= Richard Kramer (judge) =

American judge (born 1947)

Richard A. Kramer (born Boston, Massachusetts, July 22, 1947) is a judge serving on the San Francisco County Superior Court. He is most known for his 2005 ruling striking down Proposition 22, a California ballot initiative defining marriage as only valid when between a man and a woman.

==Education and career==
Kramer received a Bachelor of Arts degree in political science in 1969, graduating magna cum laude. He was graduated from the University of Southern California Law School in 1972 as a Doctor of Jurisprudence.

Kramer worked as civil litigator representing the banking industry. He was appointed to the San Francisco County Superior Court by California Governor Pete Wilson in 1996. Kramer has been recognized for his ability to handle many complex cases, leading to California's Judicial Council to appoint him as the same-sex "Marriage Cases" coordinator.

==Marriage case and response==
Kramer made headlines in March 2005 when he struck down Proposition 22, a California ballot initiative defining marriage as between a man and a woman. on the grounds that it denies the "basic human right to marry a person of one's choice." In his decision, he pointed out the "obvious natural and social reality that one does not have to be married in order to procreate, nor does one have to procreate in order to be married" and that "California's enactment of rights for same-sex couples belies any argument that the State would have a legitimate interest in denying marriage", concluding that "there is no rational state interest in denying them the rites of marriage as well."

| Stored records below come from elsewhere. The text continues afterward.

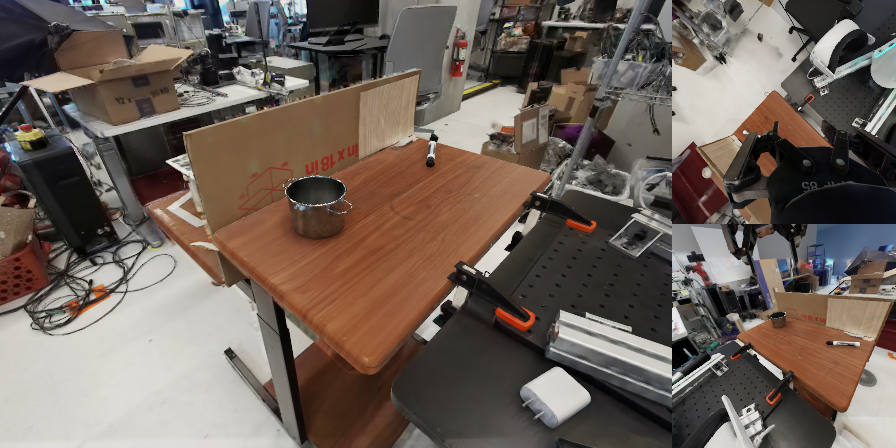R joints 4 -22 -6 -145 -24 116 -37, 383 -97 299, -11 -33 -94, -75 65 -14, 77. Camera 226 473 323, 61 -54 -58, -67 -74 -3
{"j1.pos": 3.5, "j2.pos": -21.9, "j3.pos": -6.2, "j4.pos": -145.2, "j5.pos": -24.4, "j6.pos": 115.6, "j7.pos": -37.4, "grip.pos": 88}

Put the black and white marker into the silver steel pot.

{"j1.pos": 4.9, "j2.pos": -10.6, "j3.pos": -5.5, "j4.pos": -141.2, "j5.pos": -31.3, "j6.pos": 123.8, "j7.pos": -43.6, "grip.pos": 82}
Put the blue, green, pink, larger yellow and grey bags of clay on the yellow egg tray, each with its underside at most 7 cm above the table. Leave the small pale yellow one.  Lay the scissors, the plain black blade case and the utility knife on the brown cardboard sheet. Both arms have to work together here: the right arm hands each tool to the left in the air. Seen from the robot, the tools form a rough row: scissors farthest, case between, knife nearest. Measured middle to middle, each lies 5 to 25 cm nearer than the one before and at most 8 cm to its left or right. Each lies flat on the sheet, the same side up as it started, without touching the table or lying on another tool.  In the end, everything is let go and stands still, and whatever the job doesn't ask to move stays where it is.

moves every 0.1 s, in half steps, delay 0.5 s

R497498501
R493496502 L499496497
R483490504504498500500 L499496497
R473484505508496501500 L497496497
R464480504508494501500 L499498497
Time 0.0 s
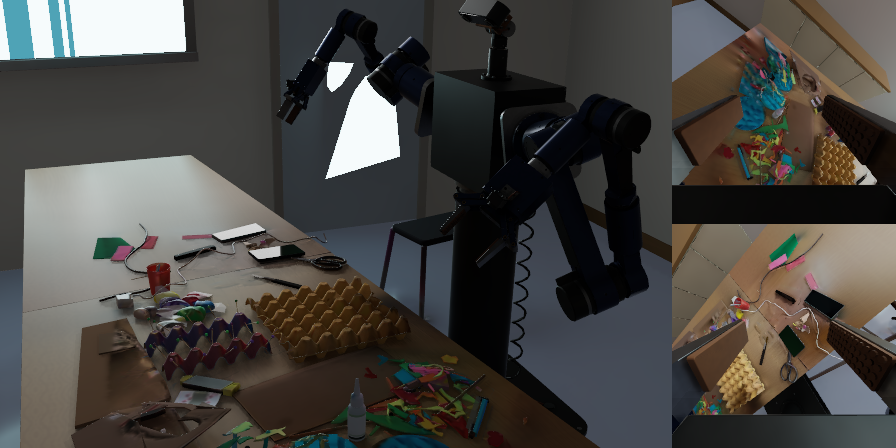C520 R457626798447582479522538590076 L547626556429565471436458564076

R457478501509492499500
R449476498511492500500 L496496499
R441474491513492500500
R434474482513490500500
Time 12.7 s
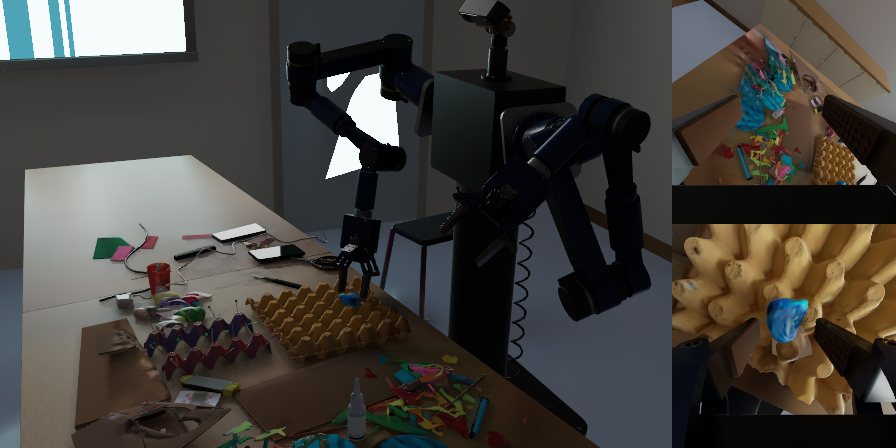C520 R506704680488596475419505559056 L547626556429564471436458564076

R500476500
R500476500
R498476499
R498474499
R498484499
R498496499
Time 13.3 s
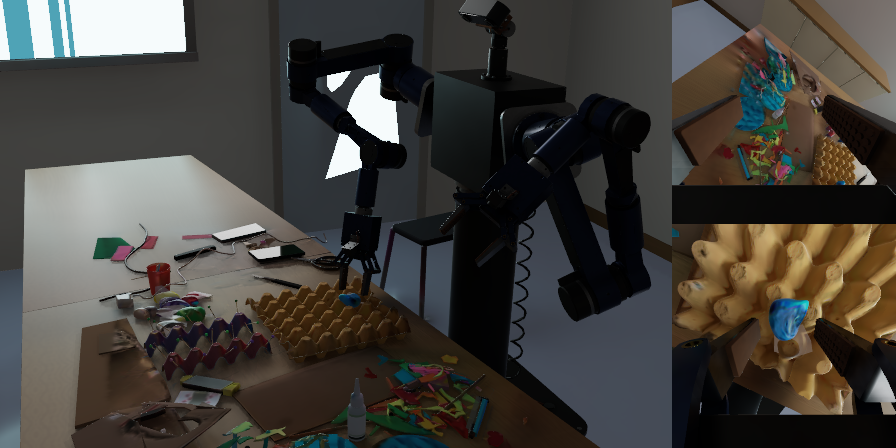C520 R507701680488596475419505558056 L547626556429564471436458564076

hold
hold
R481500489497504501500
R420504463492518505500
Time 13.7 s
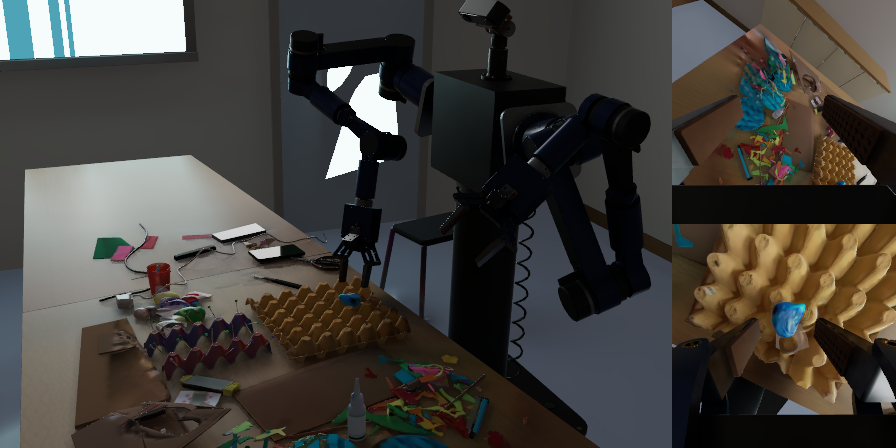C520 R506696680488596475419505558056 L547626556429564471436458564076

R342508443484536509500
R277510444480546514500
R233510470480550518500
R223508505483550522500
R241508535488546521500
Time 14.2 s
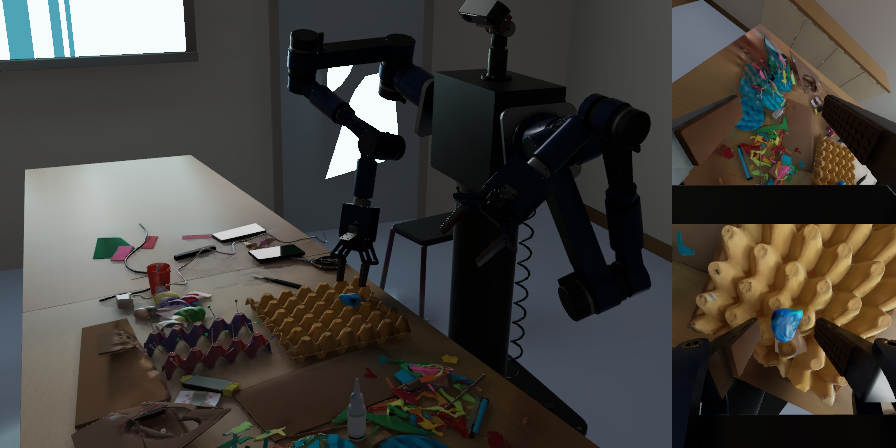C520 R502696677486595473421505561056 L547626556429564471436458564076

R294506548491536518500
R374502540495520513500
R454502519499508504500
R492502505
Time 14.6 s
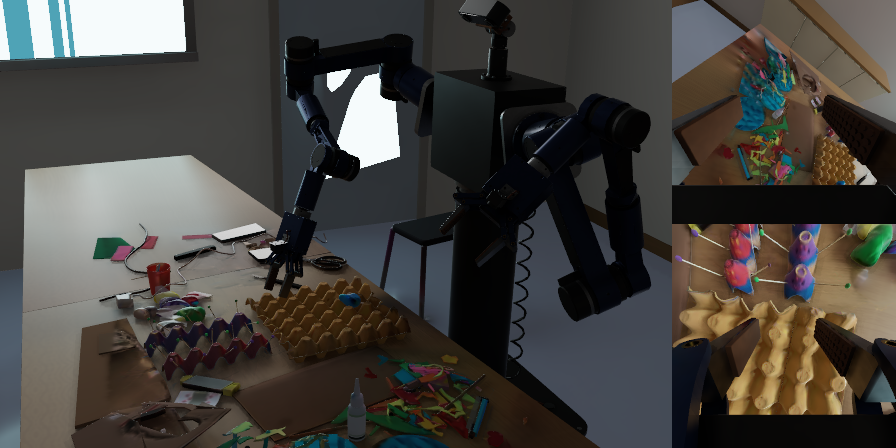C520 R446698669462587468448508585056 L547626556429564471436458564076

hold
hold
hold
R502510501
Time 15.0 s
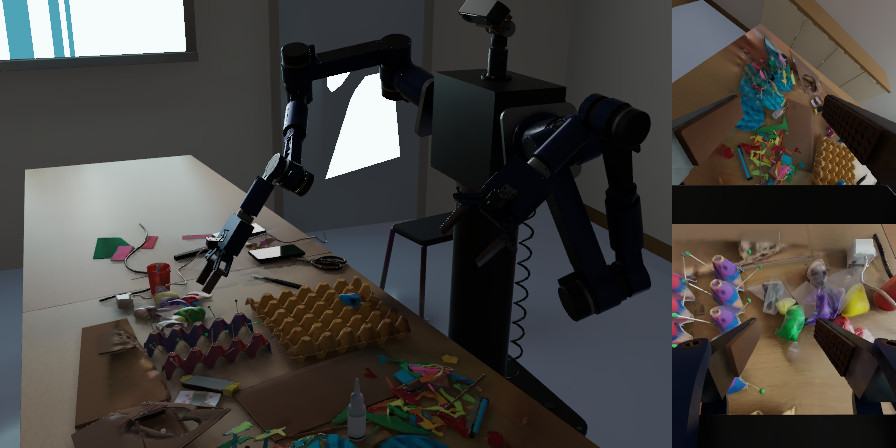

According to a San Francisco Chronicle news article. "A crucial point of the ruling was the judge's conclusion that the marriage law amounts to sex discrimination, a finding that is enough to overturn virtually any California law under the state's strict constitutional standard." The law makes "the gender of the intended spouse... the sole determining factor" of the legality of a marriage, Kramer said; he said claims by the law's defenders that the law treats men and women equally were no more valid than earlier claims that anti-interracial marriage laws treated whites and blacks equally."

The decision was not put into legal effect during the appeals process. California governor Arnold Schwarzenegger supported the status quo of domestic partnership rights, but said that he would abide by the California Supreme Court's decision and not push any constitutional amendment to override the courts.

Kramer, in the words of a National Review editorial, "[F]inds the law's definition of marriage as the union of a man and a woman not just wrong or outdated but irrational... He has never heard of a possible reason to regard marriage as a male-female union. That view of marriage... cannot survive even the lowest level of scrutiny a judge can bring to bear on a statute." National Review argued that "This kind of pseudo-rationalism would undermine any marriage law at all" because not all marriages fulfill the roles for which they were designed. The magazine considered the decision to be anti-democratic judicial activism. "There is no plausible argument that any provision of the state constitution was originally understood to require same-sex marriage," argues the editorial.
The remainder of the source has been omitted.